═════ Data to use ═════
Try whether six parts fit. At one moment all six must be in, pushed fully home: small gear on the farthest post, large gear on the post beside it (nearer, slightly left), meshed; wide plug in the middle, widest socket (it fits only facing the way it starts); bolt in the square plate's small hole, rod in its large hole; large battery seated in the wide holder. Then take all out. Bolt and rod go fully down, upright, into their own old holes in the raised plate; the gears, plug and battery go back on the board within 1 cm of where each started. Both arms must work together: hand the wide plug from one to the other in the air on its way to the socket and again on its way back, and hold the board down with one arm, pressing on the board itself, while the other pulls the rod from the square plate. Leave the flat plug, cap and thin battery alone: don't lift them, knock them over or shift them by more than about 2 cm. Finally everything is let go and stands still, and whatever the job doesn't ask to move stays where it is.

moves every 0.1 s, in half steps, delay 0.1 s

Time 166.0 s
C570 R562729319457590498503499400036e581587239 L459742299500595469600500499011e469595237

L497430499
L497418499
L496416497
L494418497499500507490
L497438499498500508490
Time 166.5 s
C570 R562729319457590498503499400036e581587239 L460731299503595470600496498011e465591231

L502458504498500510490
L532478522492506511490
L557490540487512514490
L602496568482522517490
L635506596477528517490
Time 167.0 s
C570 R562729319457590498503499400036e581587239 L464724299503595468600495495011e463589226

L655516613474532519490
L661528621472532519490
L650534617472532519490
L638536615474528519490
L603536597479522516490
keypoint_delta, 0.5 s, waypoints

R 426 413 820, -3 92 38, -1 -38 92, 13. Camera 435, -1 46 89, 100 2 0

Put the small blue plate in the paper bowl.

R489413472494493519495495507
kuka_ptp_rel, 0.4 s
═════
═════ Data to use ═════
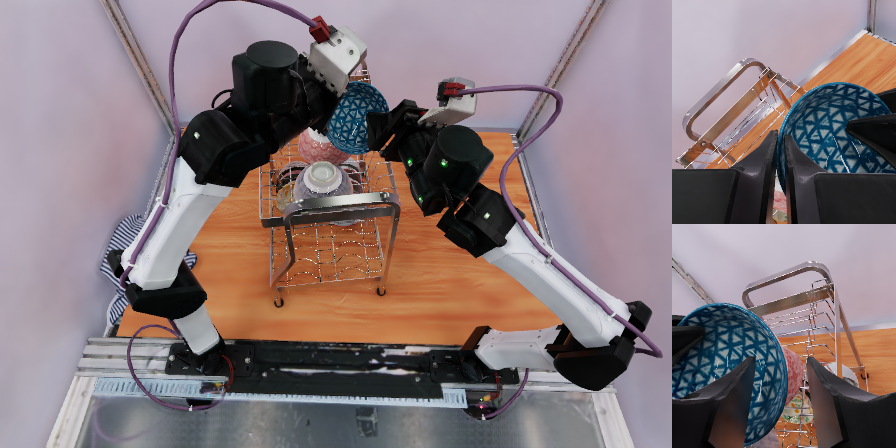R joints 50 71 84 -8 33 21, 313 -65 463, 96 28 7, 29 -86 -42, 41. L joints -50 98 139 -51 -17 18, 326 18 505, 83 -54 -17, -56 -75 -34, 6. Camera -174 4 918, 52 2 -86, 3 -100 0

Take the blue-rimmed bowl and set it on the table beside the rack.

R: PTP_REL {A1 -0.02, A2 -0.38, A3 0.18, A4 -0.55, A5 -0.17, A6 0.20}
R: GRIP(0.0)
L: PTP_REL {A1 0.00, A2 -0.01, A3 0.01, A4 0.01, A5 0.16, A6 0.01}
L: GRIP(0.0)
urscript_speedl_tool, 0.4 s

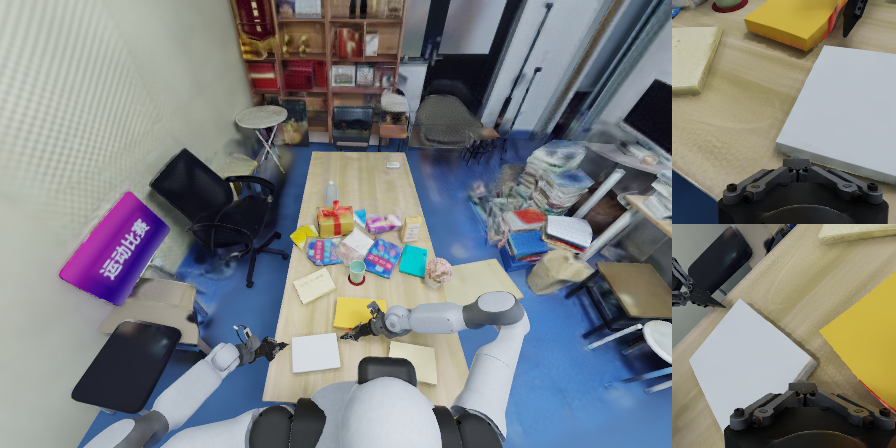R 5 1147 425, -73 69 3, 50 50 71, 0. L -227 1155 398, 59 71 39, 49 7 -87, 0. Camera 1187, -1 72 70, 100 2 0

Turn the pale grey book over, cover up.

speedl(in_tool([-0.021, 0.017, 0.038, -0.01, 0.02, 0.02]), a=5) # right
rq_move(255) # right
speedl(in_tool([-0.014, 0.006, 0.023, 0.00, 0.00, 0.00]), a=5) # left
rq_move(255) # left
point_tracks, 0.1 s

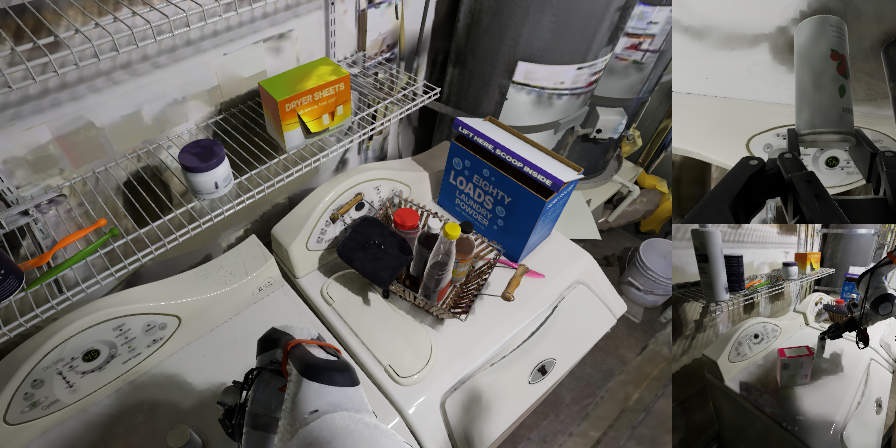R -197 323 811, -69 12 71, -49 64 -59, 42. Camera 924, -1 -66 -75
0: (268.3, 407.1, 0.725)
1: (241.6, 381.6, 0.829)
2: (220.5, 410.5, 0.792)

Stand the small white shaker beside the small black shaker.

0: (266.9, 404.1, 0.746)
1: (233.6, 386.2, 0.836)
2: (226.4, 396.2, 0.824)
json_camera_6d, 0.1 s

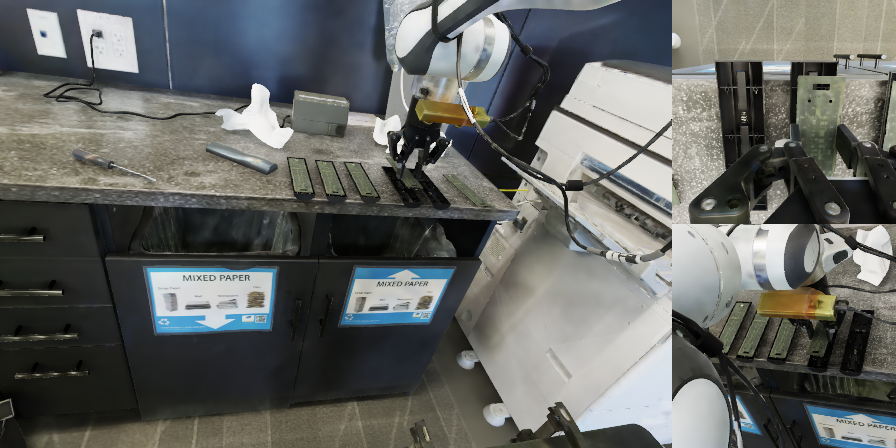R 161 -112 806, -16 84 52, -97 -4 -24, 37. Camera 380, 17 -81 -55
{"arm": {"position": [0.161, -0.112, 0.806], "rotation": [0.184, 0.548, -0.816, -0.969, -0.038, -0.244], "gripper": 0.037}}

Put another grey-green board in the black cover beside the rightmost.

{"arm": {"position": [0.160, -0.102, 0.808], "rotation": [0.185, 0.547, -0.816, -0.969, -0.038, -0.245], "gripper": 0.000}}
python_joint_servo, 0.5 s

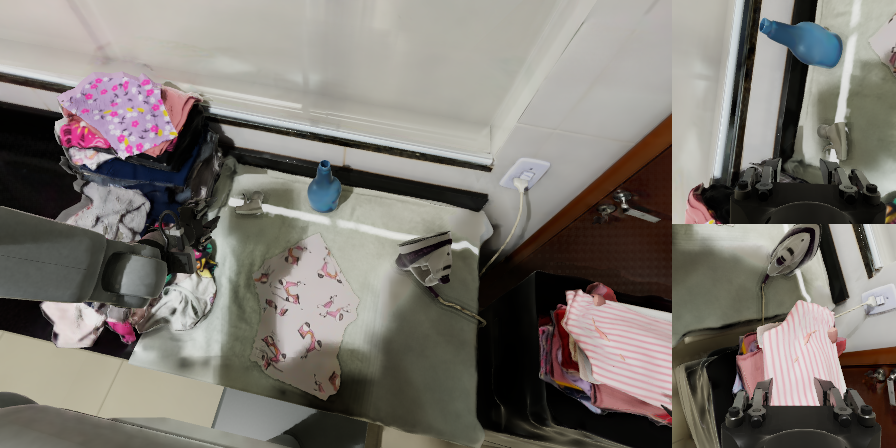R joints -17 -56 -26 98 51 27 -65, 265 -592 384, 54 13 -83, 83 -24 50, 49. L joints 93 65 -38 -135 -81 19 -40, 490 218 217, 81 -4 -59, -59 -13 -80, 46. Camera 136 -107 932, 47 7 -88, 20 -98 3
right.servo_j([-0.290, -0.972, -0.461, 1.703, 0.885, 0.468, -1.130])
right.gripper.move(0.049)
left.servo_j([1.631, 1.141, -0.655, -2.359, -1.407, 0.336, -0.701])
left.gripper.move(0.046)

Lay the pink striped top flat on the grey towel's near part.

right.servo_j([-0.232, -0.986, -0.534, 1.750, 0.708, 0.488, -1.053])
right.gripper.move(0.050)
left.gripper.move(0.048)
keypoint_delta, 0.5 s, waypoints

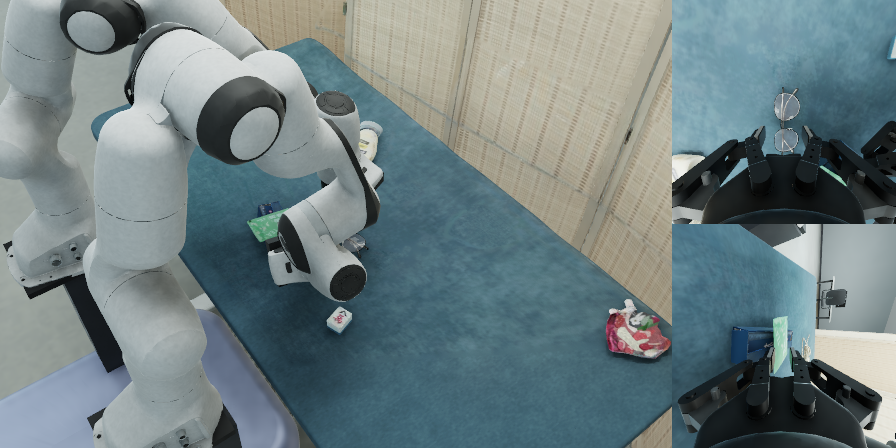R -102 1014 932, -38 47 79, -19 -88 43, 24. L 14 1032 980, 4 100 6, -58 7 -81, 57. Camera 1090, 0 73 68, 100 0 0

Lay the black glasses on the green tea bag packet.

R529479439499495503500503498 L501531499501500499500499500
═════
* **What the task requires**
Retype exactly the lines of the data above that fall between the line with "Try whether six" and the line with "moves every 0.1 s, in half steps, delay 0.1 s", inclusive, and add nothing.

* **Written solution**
Try whether six parts fit. At one moment all six must be in, pushed fully home: small gear on the farthest post, large gear on the post beside it (nearer, slightly left), meshed; wide plug in the middle, widest socket (it fits only facing the way it starts); bolt in the square plate's small hole, rod in its large hole; large battery seated in the wide holder. Then take all out. Bolt and rod go fully down, upright, into their own old holes in the raised plate; the gears, plug and battery go back on the board within 1 cm of where each started. Both arms must work together: hand the wide plug from one to the other in the air on its way to the socket and again on its way back, and hold the board down with one arm, pressing on the board itself, while the other pulls the rod from the square plate. Leave the flat plug, cap and thin battery alone: don't lift them, knock them over or shift them by more than about 2 cm. Finally everything is let go and stands still, and whatever the job doesn't ask to move stays where it is.

moves every 0.1 s, in half steps, delay 0.1 s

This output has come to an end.